Après le gros du travail accompli chez soi, les participants se retrouveront pour des réunions de mise en commun. Le professeur Innocent Himbaza répondra alors à toutes leurs questions, permettant de fait aux participants d’approfondir leurs connaissances, puis les résultats seront collectés. Un vrai travail de recherche, qui consiste à répertorier et à essayer de comprendre toutes les variations, jusqu’à la moindre lettre qui diffère. «Des différences, il y en a, et c’est très stimulant!», explique le professeur. L’un des enjeux de tout ce travail, dit-il, est «de déterminer quelle est la valeur textuelle de ce manuscrit».

Une richesse encore méconnue, même des spécialistes

Grâce à la Bibliothèque de l’Institut Dominique Bathélémy, se trouve rassemblé à Fribourg un fonds «exceptionnellement riche dans le domaine des textes de la Bible», peut-on lire sur le site de l’Institut. D’abord rassemblée par le professeur Dominique Barthélémy, puis par le professeur Adrian Schenker, directeur de l’Institut, cette riche collection a été complétée par «une bibliothèque scientifique composée d’éditions bibliques anciennes et d’ouvrages à la pointe de la recherche la plus récente». Le tout est mis à disposition de l’Institut par les frères dominicains.

Mais la recherche a un prix, rappelle le professeur Innocent Himbaza, «et nous sommes souvent limités par nos moyens financiers». Si l’Institut fait appel aujourd’hui à des passionnés du texte et de l’apprentissage de l’hébreu biblique, «nous avons aussi besoin de mécènes», explique-t-il.

La Bible hébraïque

La Bible hébraïque ou Ancien Testament est une collection de nombreux textes retrouvés dans une multitude de manuscrits collectés par les chercheurs au fil des siècles.
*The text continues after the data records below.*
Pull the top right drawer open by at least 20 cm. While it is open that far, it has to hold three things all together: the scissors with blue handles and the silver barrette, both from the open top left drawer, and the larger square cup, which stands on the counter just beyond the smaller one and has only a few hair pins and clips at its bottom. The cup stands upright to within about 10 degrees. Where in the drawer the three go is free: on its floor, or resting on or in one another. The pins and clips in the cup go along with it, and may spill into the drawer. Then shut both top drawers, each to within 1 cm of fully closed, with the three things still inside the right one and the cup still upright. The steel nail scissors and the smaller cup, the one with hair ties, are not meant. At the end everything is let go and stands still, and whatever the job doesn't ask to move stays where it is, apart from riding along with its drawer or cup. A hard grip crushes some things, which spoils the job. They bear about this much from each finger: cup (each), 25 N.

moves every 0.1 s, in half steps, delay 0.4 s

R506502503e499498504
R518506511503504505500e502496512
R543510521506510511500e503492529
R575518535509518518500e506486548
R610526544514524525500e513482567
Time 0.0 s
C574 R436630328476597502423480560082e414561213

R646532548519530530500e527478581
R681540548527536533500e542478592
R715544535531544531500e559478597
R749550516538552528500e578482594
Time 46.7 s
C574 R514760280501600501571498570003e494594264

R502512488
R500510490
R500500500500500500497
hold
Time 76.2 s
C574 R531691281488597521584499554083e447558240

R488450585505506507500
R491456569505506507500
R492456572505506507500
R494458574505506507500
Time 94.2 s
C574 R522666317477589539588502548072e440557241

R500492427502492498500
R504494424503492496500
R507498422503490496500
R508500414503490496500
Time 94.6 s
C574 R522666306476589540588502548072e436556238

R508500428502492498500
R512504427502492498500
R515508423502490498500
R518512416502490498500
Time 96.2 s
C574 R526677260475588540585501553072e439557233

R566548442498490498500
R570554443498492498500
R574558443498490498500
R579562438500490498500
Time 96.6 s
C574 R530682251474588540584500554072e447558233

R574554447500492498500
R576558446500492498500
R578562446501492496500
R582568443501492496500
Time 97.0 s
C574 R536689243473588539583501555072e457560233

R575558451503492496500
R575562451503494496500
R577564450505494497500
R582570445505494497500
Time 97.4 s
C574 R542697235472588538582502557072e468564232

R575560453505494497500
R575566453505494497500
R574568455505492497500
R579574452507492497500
La Biblia Hebraica Stuttgartensia (BHS) est une édition du texte dit massorétique (établi par les massorètes, des érudits médiévaux), tel qu’il est préservé dans le Codex dit de Léningrad, enrichi de nombreuses notes. Publiée par la société biblique allemande à Stuttgart, la BHS est considérée tant par les chrétiens que par les juifs comme une édition extrêmement fiable des Ecritures hébraïques. Elle est accompagnée d’un texte critique extrêmement précis. C’est actuellement la version la plus diffusée de l’Ancien Testament.

La recherche en sciences biblique a beaucoup bougé ces 50 dernières années, et le projet d’une nouvelle édition, plus complète, collectant plus de données et faisant droit à toutes les avancées de la recherche, a vu le jour. La Biblia hebraica quinta (BHQ) est édition critique nouvelle déjà en cours, qui a vu le jour en 1989 et qui se poursuit. Le professeur Adrian Schenker, dominicain, professeur émérite de l’Université de Fribourg, est le président de son comité d’édition.

Pour en savoir plus: «L’enfance de la Bible hébraïque: Histoire du texte de l’Ancien Testament», sous la direction d’Adrian Schenker et Philippe Hugo, paru chez Labor et Fides en 2005.